A rotina de desfaçatez e
indignidade parece não ter limites, levando os já conformados cidadãos
brasileiros a uma apatia cada vez mais surpreendente, como se tudo fosse muito
natural e devesse ser assim mesmo; como se todos os homens públicos, nas mais
diferentes épocas, fossem e tivessem sido igualmente desonestos, numa mistura
indistinta de escárnio e afronta, e o erro passado justificasse os erros
presentes.
A repulsa dos que sabem o
valor do trabalho árduo se transformou em indiferença e desdém.
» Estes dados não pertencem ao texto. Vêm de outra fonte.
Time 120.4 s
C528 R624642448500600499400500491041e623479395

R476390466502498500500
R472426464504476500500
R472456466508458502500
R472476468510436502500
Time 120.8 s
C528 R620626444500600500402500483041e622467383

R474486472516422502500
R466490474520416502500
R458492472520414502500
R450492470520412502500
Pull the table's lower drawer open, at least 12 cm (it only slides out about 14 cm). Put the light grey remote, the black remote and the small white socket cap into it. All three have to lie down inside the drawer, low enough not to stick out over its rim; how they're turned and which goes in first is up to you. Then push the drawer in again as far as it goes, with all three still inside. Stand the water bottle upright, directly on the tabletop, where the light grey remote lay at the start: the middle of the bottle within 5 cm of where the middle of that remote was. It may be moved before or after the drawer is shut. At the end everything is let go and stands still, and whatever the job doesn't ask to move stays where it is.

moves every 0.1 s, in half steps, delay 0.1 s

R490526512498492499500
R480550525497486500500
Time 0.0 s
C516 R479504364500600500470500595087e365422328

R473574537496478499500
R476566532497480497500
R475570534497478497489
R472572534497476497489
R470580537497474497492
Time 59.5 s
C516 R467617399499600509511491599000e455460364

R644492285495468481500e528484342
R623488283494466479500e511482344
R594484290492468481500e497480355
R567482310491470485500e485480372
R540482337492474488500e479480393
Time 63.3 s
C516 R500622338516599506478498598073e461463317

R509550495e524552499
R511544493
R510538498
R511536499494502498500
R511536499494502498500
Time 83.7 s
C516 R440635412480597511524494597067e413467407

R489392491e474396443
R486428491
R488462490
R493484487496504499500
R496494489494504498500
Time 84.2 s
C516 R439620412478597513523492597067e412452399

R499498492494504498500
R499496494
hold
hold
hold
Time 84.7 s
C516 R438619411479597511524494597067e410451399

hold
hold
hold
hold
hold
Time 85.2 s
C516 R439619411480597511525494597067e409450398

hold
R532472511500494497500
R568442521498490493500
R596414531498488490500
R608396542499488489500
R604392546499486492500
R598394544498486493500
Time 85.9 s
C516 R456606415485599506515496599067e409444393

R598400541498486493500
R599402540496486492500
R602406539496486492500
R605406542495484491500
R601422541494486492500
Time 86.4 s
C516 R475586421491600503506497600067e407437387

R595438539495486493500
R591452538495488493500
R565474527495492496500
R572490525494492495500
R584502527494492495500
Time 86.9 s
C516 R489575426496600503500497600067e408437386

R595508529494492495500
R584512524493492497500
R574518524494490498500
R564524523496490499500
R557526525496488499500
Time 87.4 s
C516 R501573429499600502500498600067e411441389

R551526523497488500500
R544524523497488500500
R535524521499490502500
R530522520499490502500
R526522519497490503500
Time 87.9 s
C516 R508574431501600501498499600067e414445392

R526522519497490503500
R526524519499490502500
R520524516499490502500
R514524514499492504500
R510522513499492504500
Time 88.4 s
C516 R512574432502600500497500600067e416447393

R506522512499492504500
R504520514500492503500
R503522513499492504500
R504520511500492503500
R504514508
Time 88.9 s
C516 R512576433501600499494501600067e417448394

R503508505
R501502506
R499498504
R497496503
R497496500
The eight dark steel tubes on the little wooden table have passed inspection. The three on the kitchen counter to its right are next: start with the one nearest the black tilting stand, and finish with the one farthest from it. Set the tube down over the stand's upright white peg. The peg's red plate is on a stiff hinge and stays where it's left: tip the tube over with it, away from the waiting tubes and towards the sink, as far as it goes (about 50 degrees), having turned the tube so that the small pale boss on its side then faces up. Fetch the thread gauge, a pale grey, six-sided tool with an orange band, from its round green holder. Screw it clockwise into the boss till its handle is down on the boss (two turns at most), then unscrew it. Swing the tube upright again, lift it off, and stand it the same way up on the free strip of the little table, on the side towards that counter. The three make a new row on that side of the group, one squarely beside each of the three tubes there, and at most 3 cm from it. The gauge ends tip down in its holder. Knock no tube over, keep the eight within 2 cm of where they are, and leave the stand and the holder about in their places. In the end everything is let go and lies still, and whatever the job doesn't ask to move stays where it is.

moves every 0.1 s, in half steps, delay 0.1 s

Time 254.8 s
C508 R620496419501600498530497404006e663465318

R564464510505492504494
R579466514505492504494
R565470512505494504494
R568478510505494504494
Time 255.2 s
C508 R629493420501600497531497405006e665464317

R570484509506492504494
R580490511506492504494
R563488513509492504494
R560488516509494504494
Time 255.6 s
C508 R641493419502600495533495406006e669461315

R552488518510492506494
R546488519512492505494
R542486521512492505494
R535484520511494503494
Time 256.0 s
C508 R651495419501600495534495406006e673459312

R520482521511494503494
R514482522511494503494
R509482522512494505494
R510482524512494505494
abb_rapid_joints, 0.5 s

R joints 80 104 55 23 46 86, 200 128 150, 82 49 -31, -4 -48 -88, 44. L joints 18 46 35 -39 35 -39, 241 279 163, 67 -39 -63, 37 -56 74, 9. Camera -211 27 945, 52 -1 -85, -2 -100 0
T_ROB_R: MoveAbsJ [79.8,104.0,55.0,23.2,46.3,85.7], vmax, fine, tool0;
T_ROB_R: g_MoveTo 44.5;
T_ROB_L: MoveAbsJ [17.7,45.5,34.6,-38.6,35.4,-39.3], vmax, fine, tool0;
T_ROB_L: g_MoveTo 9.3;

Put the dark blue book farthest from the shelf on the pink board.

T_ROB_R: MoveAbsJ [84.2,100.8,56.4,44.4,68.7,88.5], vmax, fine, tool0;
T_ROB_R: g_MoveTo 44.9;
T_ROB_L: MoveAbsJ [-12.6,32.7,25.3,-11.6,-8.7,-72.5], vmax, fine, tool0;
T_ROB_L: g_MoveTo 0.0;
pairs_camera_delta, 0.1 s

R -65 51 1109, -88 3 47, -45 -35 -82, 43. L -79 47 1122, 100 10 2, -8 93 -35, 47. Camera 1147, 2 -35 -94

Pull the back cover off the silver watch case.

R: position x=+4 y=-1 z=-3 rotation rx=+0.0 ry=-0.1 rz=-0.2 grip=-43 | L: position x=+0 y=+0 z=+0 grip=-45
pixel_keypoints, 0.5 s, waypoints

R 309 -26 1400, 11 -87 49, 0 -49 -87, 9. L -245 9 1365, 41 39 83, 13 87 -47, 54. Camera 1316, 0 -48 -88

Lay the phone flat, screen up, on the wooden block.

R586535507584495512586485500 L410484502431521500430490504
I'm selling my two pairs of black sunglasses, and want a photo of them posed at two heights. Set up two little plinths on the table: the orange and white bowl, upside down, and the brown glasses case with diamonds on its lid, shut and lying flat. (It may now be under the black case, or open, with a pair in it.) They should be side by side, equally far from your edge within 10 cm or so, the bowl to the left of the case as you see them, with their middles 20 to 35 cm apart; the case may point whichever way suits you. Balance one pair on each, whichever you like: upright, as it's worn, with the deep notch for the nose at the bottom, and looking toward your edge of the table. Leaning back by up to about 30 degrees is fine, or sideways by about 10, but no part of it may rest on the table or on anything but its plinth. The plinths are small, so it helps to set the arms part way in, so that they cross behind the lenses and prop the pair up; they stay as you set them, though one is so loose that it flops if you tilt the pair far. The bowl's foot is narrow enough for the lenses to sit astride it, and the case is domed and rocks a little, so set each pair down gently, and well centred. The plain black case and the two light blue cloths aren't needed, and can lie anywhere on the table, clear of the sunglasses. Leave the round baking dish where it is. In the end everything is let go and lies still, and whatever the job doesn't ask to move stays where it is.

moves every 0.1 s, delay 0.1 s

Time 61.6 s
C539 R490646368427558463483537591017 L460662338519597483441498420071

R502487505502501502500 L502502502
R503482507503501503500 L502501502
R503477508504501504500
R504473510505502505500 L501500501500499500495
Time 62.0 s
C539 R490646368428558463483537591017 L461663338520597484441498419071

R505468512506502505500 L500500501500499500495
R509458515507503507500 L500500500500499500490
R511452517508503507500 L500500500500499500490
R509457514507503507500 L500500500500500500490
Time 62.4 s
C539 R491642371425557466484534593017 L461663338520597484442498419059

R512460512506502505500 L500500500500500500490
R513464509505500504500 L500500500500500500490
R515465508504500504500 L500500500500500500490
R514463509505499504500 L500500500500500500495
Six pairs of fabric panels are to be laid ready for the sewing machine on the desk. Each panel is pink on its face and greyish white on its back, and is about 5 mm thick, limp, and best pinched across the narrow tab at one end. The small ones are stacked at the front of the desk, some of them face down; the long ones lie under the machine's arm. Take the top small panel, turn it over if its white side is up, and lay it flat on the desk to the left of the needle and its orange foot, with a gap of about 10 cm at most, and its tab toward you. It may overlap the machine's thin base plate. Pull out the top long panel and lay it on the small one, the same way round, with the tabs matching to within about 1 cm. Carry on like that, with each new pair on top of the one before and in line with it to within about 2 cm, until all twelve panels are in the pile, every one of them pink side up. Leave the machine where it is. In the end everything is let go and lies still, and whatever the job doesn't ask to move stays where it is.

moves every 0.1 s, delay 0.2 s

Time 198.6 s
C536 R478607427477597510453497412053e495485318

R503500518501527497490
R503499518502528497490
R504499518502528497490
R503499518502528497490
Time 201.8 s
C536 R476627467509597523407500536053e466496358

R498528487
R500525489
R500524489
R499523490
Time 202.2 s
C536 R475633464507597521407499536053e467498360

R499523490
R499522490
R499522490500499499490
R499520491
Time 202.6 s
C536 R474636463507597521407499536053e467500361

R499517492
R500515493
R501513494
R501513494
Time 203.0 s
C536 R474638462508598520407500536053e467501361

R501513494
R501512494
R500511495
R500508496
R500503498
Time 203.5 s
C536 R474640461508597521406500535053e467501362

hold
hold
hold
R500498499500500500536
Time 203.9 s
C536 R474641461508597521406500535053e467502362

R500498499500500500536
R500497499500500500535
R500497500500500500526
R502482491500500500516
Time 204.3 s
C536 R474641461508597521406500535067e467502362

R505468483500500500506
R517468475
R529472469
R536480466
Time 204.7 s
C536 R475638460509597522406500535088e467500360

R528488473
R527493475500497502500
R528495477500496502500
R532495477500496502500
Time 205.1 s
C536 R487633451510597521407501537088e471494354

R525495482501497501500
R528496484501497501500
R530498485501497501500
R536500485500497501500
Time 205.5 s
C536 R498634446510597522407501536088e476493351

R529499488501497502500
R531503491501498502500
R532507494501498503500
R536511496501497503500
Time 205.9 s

E seguimos como
se nada estivesse acontecendo.
Perplexos, percebemos, na
simples comparação entre o discurso oficial e as notícias jornalísticas, que o
Brasil se tornou um país do faz-de-conta.
Faz de conta que não se
produziu o maior dos escândalos nacionais, que os culpados nada sabiam ─ o que
lhes daria uma carta de alforria prévia para continuar agindo como se nada de
mal houvessem feito.
Faz de conta que não
foram usadas as mais descaradas falcatruas para desviar milhões de reais, num
prejuízo irreversível em país de tantos miseráveis.
Faz de conta que tais
tipos de abusos não continuam se reproduzindo à plena luz, num desafio cínico à
supremacia da lei, cuja observação é tão necessária em momentos conturbados.
Se, por um lado, tal
conduta preocupa, porquanto é de analfabetos políticos que se alimentam os
autoritarismos, de outro surge insofismável a solidez das instituições
nacionais. O Brasil, de forma definitiva e consistente, decidiu pelo Estado
Democrático de Direito.
Não paira dúvida sobre a
permanência do regime democrático. Inexiste, em horizonte próximo ou remoto, a
possibilidade de retrocesso ou desordem institucional. De maneira adulta,
confrontamo-nos com uma crise ética sem precedentes e dela haveremos de sair
melhores e mais fortes.
Em Medicina, “crise”
traduz o momento que define a evolução da doença para a cura ou para a morte.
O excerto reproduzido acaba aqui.